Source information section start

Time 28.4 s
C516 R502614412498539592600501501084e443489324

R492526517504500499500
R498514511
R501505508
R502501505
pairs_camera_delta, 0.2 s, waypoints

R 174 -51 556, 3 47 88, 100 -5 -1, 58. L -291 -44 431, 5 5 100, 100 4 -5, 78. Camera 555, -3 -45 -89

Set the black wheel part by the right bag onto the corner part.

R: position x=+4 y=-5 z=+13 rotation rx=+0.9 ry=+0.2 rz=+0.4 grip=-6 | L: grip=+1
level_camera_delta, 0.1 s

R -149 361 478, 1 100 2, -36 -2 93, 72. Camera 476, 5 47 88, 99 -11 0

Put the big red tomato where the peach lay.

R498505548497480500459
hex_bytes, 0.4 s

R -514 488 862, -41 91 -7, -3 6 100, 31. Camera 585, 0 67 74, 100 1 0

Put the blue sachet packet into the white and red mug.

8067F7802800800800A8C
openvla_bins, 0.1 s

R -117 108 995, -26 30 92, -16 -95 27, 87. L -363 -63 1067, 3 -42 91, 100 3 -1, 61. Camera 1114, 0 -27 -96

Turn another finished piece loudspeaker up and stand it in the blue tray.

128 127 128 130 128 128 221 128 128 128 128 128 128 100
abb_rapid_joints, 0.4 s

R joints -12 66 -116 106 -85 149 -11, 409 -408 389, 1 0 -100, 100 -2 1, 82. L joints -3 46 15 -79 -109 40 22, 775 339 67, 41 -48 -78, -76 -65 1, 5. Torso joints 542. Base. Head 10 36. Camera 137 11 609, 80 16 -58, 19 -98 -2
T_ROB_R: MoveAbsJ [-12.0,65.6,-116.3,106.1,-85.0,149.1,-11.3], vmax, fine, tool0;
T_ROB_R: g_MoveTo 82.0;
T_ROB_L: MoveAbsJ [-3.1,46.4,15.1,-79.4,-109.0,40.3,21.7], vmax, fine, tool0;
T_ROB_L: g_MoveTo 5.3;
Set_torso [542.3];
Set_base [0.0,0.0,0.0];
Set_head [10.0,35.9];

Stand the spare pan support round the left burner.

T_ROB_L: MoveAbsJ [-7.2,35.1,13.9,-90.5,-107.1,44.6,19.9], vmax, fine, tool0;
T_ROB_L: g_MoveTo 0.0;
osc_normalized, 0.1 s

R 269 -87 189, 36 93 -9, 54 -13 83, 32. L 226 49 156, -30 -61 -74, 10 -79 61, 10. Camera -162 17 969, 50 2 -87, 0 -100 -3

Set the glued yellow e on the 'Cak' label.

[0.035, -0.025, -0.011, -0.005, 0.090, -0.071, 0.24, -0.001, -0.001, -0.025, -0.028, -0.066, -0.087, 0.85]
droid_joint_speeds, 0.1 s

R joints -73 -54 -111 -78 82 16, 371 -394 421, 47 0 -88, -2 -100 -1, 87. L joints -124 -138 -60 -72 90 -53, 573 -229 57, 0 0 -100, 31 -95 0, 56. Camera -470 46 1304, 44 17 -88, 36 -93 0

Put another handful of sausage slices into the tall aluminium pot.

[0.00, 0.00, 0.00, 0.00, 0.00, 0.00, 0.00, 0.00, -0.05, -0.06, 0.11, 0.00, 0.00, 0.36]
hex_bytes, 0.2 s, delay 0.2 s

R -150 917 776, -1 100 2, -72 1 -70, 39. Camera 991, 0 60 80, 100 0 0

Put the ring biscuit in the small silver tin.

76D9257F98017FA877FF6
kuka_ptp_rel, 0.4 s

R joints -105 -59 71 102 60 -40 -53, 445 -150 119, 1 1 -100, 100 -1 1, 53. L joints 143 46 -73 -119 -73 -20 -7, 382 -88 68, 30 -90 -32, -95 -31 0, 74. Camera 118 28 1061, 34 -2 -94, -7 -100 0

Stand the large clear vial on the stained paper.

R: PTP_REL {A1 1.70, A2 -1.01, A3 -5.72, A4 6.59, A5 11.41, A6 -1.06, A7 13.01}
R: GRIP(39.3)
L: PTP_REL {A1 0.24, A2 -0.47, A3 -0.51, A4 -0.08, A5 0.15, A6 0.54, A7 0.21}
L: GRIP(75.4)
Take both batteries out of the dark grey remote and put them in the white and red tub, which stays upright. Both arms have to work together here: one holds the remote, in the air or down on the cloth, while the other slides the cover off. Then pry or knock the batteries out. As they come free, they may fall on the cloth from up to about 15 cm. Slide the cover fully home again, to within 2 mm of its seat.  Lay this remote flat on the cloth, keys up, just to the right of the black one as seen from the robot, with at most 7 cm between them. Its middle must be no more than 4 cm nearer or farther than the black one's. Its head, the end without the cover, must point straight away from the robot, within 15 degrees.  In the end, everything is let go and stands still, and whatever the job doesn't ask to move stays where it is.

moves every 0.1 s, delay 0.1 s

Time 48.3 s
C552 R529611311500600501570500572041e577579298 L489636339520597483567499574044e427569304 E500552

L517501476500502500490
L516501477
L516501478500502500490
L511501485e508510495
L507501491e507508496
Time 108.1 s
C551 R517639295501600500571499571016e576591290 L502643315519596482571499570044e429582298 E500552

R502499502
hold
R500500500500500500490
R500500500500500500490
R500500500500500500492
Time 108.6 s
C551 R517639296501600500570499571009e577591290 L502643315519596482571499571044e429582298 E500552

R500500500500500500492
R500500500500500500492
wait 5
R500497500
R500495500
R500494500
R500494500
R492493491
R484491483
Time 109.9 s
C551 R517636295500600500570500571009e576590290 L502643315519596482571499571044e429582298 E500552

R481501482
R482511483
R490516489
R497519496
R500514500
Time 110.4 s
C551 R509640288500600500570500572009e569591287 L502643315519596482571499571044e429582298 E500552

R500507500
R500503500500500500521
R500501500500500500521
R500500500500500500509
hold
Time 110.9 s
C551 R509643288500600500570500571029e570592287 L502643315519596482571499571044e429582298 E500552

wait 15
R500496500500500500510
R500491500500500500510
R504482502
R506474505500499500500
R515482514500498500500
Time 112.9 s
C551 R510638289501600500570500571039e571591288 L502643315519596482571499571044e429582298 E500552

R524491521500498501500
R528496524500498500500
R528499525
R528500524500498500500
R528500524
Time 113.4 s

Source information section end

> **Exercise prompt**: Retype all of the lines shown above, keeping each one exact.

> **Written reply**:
Time 28.4 s
C516 R502614412498539592600501501084e443489324

R492526517504500499500
R498514511
R501505508
R502501505
pairs_camera_delta, 0.2 s, waypoints

R 174 -51 556, 3 47 88, 100 -5 -1, 58. L -291 -44 431, 5 5 100, 100 4 -5, 78. Camera 555, -3 -45 -89

Set the black wheel part by the right bag onto the corner part.

R: position x=+4 y=-5 z=+13 rotation rx=+0.9 ry=+0.2 rz=+0.4 grip=-6 | L: grip=+1
level_camera_delta, 0.1 s

R -149 361 478, 1 100 2, -36 -2 93, 72. Camera 476, 5 47 88, 99 -11 0

Put the big red tomato where the peach lay.

R498505548497480500459
hex_bytes, 0.4 s

R -514 488 862, -41 91 -7, -3 6 100, 31. Camera 585, 0 67 74, 100 1 0

Put the blue sachet packet into the white and red mug.

8067F7802800800800A8C
openvla_bins, 0.1 s

R -117 108 995, -26 30 92, -16 -95 27, 87. L -363 -63 1067, 3 -42 91, 100 3 -1, 61. Camera 1114, 0 -27 -96

Turn another finished piece loudspeaker up and stand it in the blue tray.

128 127 128 130 128 128 221 128 128 128 128 128 128 100
abb_rapid_joints, 0.4 s

R joints -12 66 -116 106 -85 149 -11, 409 -408 389, 1 0 -100, 100 -2 1, 82. L joints -3 46 15 -79 -109 40 22, 775 339 67, 41 -48 -78, -76 -65 1, 5. Torso joints 542. Base. Head 10 36. Camera 137 11 609, 80 16 -58, 19 -98 -2
T_ROB_R: MoveAbsJ [-12.0,65.6,-116.3,106.1,-85.0,149.1,-11.3], vmax, fine, tool0;
T_ROB_R: g_MoveTo 82.0;
T_ROB_L: MoveAbsJ [-3.1,46.4,15.1,-79.4,-109.0,40.3,21.7], vmax, fine, tool0;
T_ROB_L: g_MoveTo 5.3;
Set_torso [542.3];
Set_base [0.0,0.0,0.0];
Set_head [10.0,35.9];

Stand the spare pan support round the left burner.

T_ROB_L: MoveAbsJ [-7.2,35.1,13.9,-90.5,-107.1,44.6,19.9], vmax, fine, tool0;
T_ROB_L: g_MoveTo 0.0;
osc_normalized, 0.1 s

R 269 -87 189, 36 93 -9, 54 -13 83, 32. L 226 49 156, -30 -61 -74, 10 -79 61, 10. Camera -162 17 969, 50 2 -87, 0 -100 -3

Set the glued yellow e on the 'Cak' label.

[0.035, -0.025, -0.011, -0.005, 0.090, -0.071, 0.24, -0.001, -0.001, -0.025, -0.028, -0.066, -0.087, 0.85]
droid_joint_speeds, 0.1 s

R joints -73 -54 -111 -78 82 16, 371 -394 421, 47 0 -88, -2 -100 -1, 87. L joints -124 -138 -60 -72 90 -53, 573 -229 57, 0 0 -100, 31 -95 0, 56. Camera -470 46 1304, 44 17 -88, 36 -93 0

Put another handful of sausage slices into the tall aluminium pot.

[0.00, 0.00, 0.00, 0.00, 0.00, 0.00, 0.00, 0.00, -0.05, -0.06, 0.11, 0.00, 0.00, 0.36]
hex_bytes, 0.2 s, delay 0.2 s

R -150 917 776, -1 100 2, -72 1 -70, 39. Camera 991, 0 60 80, 100 0 0

Put the ring biscuit in the small silver tin.

76D9257F98017FA877FF6
kuka_ptp_rel, 0.4 s

R joints -105 -59 71 102 60 -40 -53, 445 -150 119, 1 1 -100, 100 -1 1, 53. L joints 143 46 -73 -119 -73 -20 -7, 382 -88 68, 30 -90 -32, -95 -31 0, 74. Camera 118 28 1061, 34 -2 -94, -7 -100 0

Stand the large clear vial on the stained paper.

R: PTP_REL {A1 1.70, A2 -1.01, A3 -5.72, A4 6.59, A5 11.41, A6 -1.06, A7 13.01}
R: GRIP(39.3)
L: PTP_REL {A1 0.24, A2 -0.47, A3 -0.51, A4 -0.08, A5 0.15, A6 0.54, A7 0.21}
L: GRIP(75.4)
Take both batteries out of the dark grey remote and put them in the white and red tub, which stays upright. Both arms have to work together here: one holds the remote, in the air or down on the cloth, while the other slides the cover off. Then pry or knock the batteries out. As they come free, they may fall on the cloth from up to about 15 cm. Slide the cover fully home again, to within 2 mm of its seat.  Lay this remote flat on the cloth, keys up, just to the right of the black one as seen from the robot, with at most 7 cm between them. Its middle must be no more than 4 cm nearer or farther than the black one's. Its head, the end without the cover, must point straight away from the robot, within 15 degrees.  In the end, everything is let go and stands still, and whatever the job doesn't ask to move stays where it is.

moves every 0.1 s, delay 0.1 s

Time 48.3 s
C552 R529611311500600501570500572041e577579298 L489636339520597483567499574044e427569304 E500552

L517501476500502500490
L516501477
L516501478500502500490
L511501485e508510495
L507501491e507508496
Time 108.1 s
C551 R517639295501600500571499571016e576591290 L502643315519596482571499570044e429582298 E500552

R502499502
hold
R500500500500500500490
R500500500500500500490
R500500500500500500492
Time 108.6 s
C551 R517639296501600500570499571009e577591290 L502643315519596482571499571044e429582298 E500552

R500500500500500500492
R500500500500500500492
wait 5
R500497500
R500495500
R500494500
R500494500
R492493491
R484491483
Time 109.9 s
C551 R517636295500600500570500571009e576590290 L502643315519596482571499571044e429582298 E500552

R481501482
R482511483
R490516489
R497519496
R500514500
Time 110.4 s
C551 R509640288500600500570500572009e569591287 L502643315519596482571499571044e429582298 E500552

R500507500
R500503500500500500521
R500501500500500500521
R500500500500500500509
hold
Time 110.9 s
C551 R509643288500600500570500571029e570592287 L502643315519596482571499571044e429582298 E500552

wait 15
R500496500500500500510
R500491500500500500510
R504482502
R506474505500499500500
R515482514500498500500
Time 112.9 s
C551 R510638289501600500570500571039e571591288 L502643315519596482571499571044e429582298 E500552

R524491521500498501500
R528496524500498500500
R528499525
R528500524500498500500
R528500524
Time 113.4 s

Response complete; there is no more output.